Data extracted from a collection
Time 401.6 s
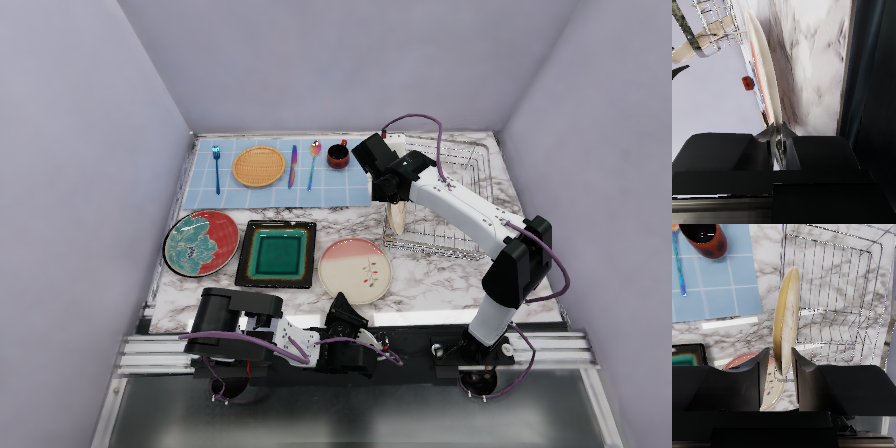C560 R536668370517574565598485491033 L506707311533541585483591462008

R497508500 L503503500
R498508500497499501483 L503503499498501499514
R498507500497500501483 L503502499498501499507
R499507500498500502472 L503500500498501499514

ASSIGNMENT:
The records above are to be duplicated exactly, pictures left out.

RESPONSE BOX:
Time 401.6 s
C560 R536668370517574565598485491033 L506707311533541585483591462008

R497508500 L503503500
R498508500497499501483 L503503499498501499514
R498507500497500501483 L503502499498501499507
R499507500498500502472 L503500500498501499514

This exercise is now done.